Jason Gunthorpe Sept. 9, 2022, 2:09 p.m. UTC | #23
On Fri, Sep 09, 2022 at 06:24:35AM -0700, Christoph Hellwig wrote:
> On Wed, Sep 07, 2022 at 01:12:52PM -0300, Jason Gunthorpe wrote:
> > The PCI offset is some embedded thing - I've never seen it in a server
> > platform.
> 
> That's not actually true, e.g. some power system definitively had it,
> althiugh I don't know if the current ones do.

I thought those were all power embedded systems.
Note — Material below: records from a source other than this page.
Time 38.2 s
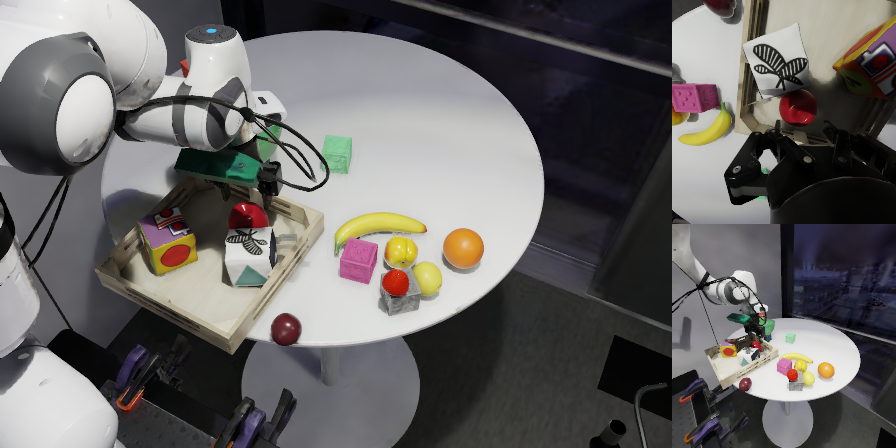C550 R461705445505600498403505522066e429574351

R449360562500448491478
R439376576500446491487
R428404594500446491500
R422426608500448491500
> There is a reason why we have these proper APIs and no one has any
> business bypassing them.

Yes, we should try to support these things, but you said this patch
didn't work and wasn't tested - that is not true at all.
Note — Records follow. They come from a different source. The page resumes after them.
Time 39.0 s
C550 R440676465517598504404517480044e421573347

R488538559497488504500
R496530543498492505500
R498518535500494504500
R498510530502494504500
And it isn't like we have APIs just sitting here to solve this
specific problem. So lets make something.

> > So, would you be OK with this series if I try to make a dma_map_p2p()
> > that resolves the offset issue?
> 
> Well, if it also solves the other issue of invalid scatterlists leaking
> outside of drm we can think about it.

The scatterlist stuff has already leaked outside of DRM anyhow.

Again, I think it is very problematic to let DRM get away with things
and then insist all the poor non-DRM people be responsible to clean up
their mess.

I'm skeptical I can fix AMD GPU, but I can try to create a DMABUF op
that returns something that is not a scatterlist and teach RDMA to use
it. So at least the VFIO/RDMA part can avoid the scatter list abuse. I
expected to need non-scatterlist for iommufd anyhow.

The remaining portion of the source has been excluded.